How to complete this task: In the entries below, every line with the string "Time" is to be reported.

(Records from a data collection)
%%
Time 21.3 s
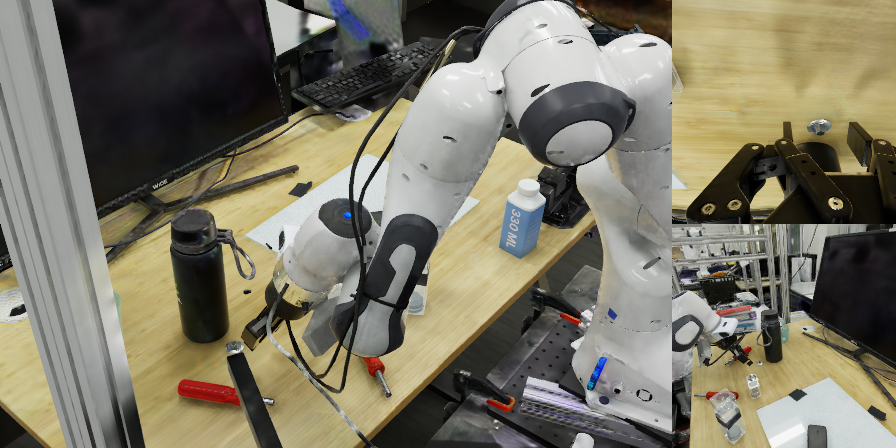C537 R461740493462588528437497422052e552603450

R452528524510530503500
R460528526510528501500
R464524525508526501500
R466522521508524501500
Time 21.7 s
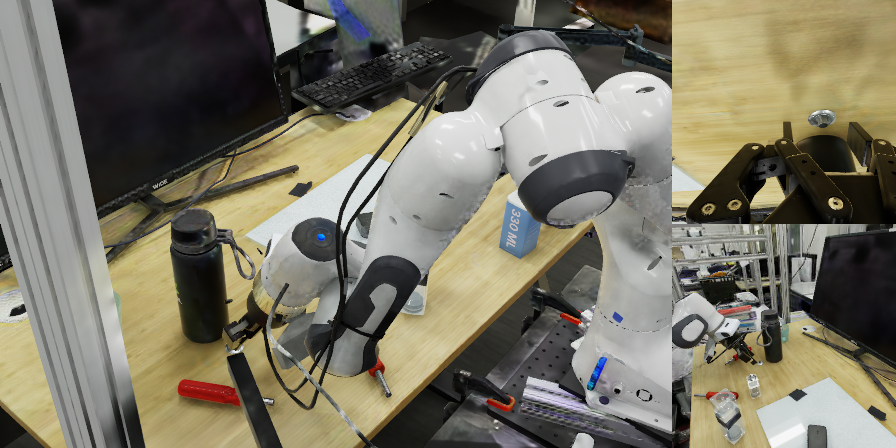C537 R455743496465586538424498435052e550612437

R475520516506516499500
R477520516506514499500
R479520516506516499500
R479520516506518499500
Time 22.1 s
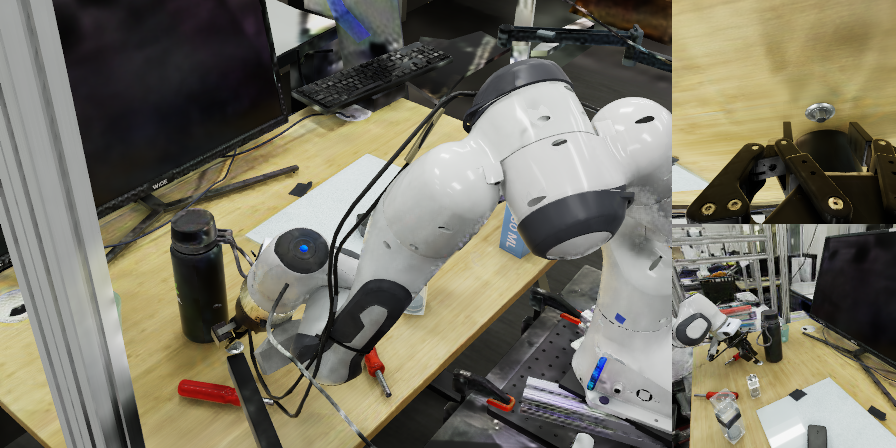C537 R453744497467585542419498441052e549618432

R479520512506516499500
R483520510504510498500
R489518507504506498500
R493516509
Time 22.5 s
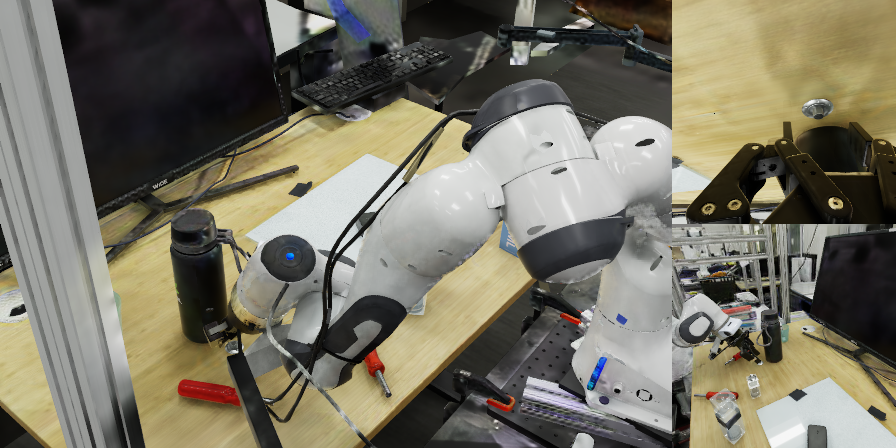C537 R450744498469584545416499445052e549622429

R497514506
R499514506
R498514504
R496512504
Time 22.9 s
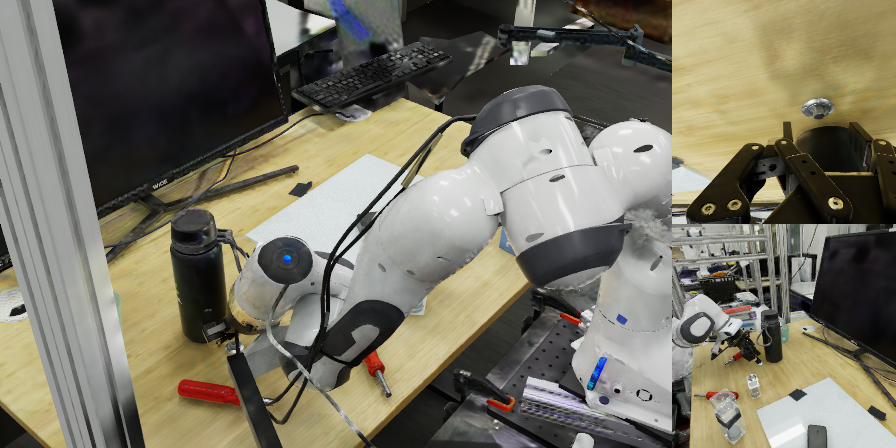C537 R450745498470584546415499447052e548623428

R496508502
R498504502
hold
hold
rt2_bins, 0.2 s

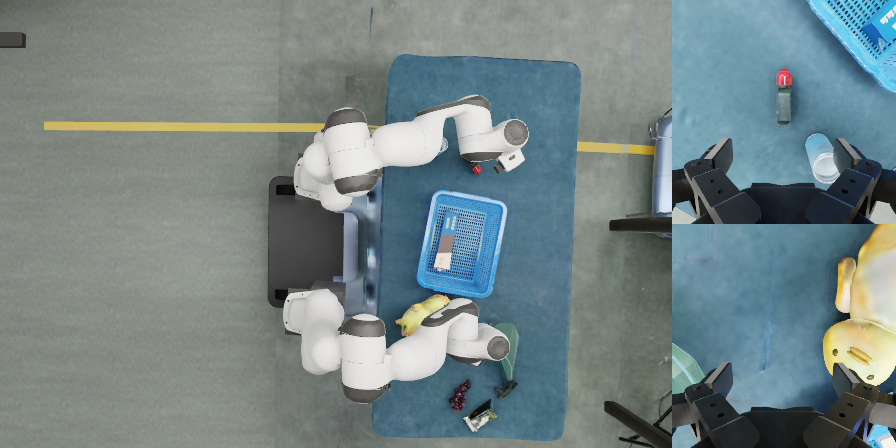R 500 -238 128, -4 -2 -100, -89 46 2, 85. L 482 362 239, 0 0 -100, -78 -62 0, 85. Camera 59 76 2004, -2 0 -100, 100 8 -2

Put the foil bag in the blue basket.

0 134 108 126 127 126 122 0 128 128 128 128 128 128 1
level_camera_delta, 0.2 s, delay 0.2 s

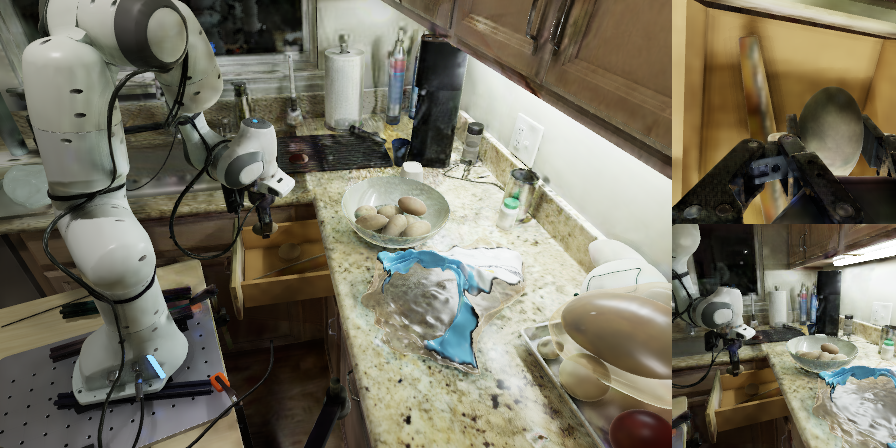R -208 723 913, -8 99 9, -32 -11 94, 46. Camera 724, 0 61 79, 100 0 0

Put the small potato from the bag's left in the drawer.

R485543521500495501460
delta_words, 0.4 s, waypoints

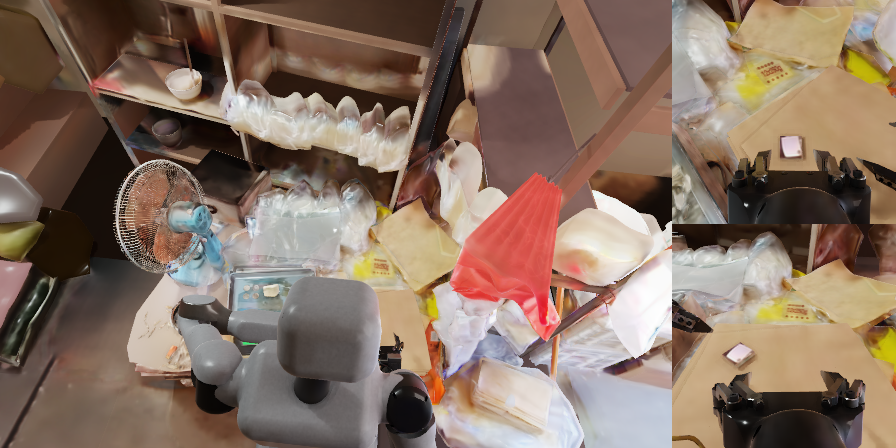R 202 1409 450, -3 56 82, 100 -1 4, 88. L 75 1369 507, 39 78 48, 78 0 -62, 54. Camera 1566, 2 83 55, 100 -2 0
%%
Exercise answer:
Time 21.3 s
Time 21.7 s
Time 22.1 s
Time 22.5 s
Time 22.9 s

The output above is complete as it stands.